Sunday seals the faces of the barns and turns the key upon the leagues of wharves; but it leaves all the cranes and masts etched in their thousands upon the low horizon. These make the thicket of the Thames-side, a deciduous, narrow wood winding east, south-east, and north, and standing everywhere in its brief winter of a day, having shed sails and burdens and put away noise. There is nothing in the handsome London of high houses so delicate as these lifted lances against the sky. Hop-gardens or vineyards, or the slender rows of sticks that carry pea plants and beans in rustic gardens, make the same play with light, and let it through as fine a design.

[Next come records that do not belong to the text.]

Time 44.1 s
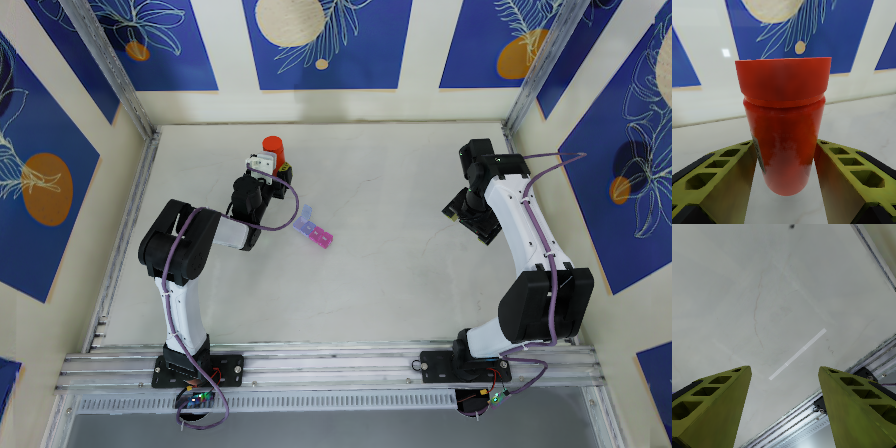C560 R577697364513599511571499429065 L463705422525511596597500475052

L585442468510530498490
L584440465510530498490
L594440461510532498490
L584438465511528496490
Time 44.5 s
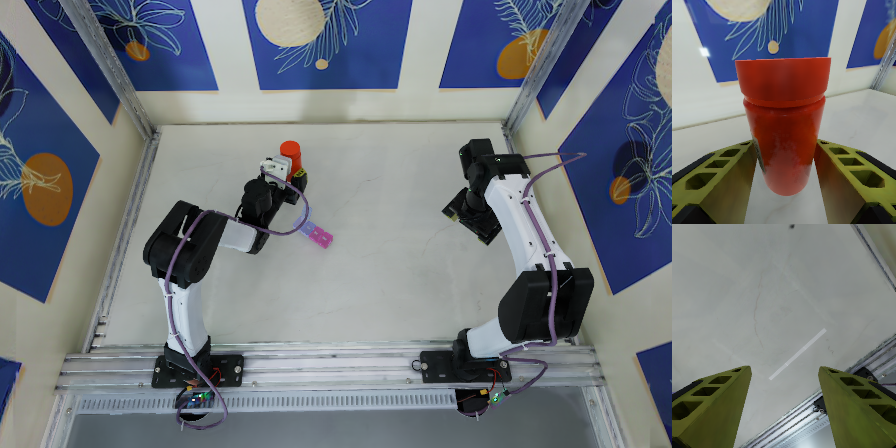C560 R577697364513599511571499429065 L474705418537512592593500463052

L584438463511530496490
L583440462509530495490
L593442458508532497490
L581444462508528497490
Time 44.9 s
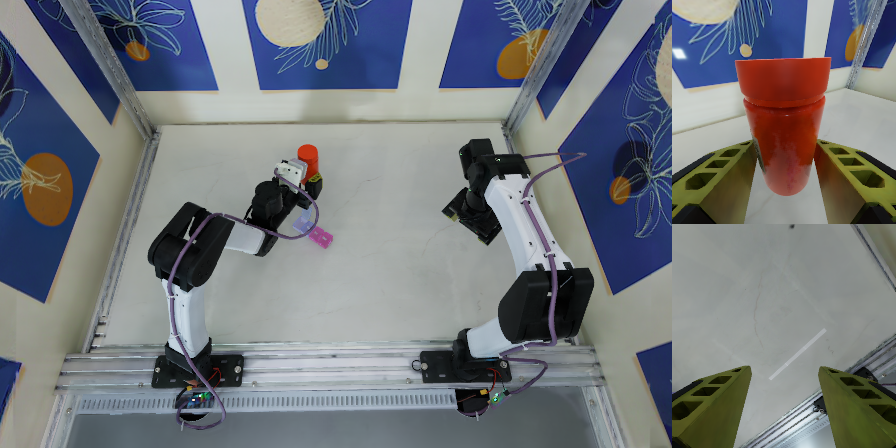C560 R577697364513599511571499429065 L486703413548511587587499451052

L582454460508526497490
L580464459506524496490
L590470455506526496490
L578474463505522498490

Here is nothing of the sharp black and white detail that is the most salient thing in London streets; everything is painted softly; all the darks are dull; in a word, the scene is simple, and this the streets are never. It is simplicity, indeed, that makes all the buildings (except only the ‘works’ above mentioned) more than tolerable. There are no advertisements. This means much to eyes too well used to those shreds and tatters of the wall. That commerce which makes so much paltry show in the West is here perfectly grave and quiet; it makes serious announcements, not advertisements, of the things that occupy navies. You see ‘Pickles’ and other names that launch a thousand ships, written large over various landing-places, and the names of the owners of warehouses are broad across their fronts; or you are reminded how little you know of the affairs of the place by the frequent name of ‘Sufferance Wharf’ among the cranes. It cannot possibly be said that this lettering is beautiful, but it is not nearly so bad as the lettering in the streets we know. Needless to say, you shall not see a scrap of gilding below bridge, except a momentary tawdriness near the pier of some excursion place, where there are unseen Cockney gardens at hand—no gilding, nor white, nor any kind of blue. Seeing that bad blue is the worst thing in the far-off town of paint and pleasure, the dark and reddish river-side of work has here again one of its obscure advantages.